Example 6: No Difference in CEMIP Plasma Levels Based On Ethnicity or Gender [00128] FIG 12 shows that in the experiment of FIG 9, CEMIP levels in cell free plasma of normal and cancer patients do not significantly differ between Caucasians and African Americans (using the IP5/IP6 ELISA). A summary of the results is found in FIG 12B.

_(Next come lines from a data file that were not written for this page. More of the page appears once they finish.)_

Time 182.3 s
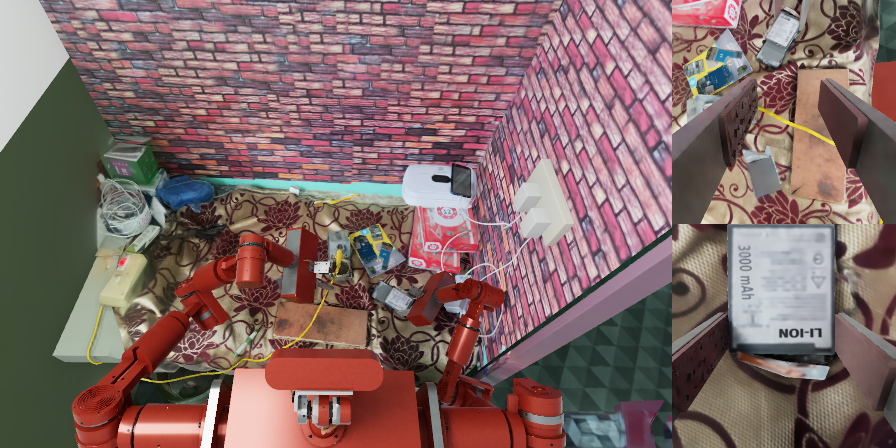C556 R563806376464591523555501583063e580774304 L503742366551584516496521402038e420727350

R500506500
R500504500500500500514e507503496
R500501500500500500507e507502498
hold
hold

[00129] FIG 13 shows that in the experiment of FIG 9, CEMIP levels in cell free plasma of normal and cancer patients do not significantly differ between males and females (using the

IP5/IP6 ELISA).

Example 7: Sensitivity to Detect Early Stage CRC Combining Markers

[00130] Tables 2 and 3 shows results of analysis of cell free plasma prepared from EDTA anticoagulated blood samples (using the same protocol as in FIG 9) for a panel including CEMIP protein plus two methylated DNAs, methylated vimentin gene DNA (VIM) and methylated DNA at the UnUpl46 locus. 20 normal and 78 colorectal cancer samples were analyzed, including 9 stage I, 18 stage II, 9 stage 3 and 42 stage IV. When markers were analyzed at 100% specificity (Table 2), addition of CEMIP increased sensitivity for the panel to detect stage I and stage III colorectal cancers. CEMIP levels were assayed using the IP5/IP6 ELISA. Data was also analyzed based on 87% specificity (Table 3).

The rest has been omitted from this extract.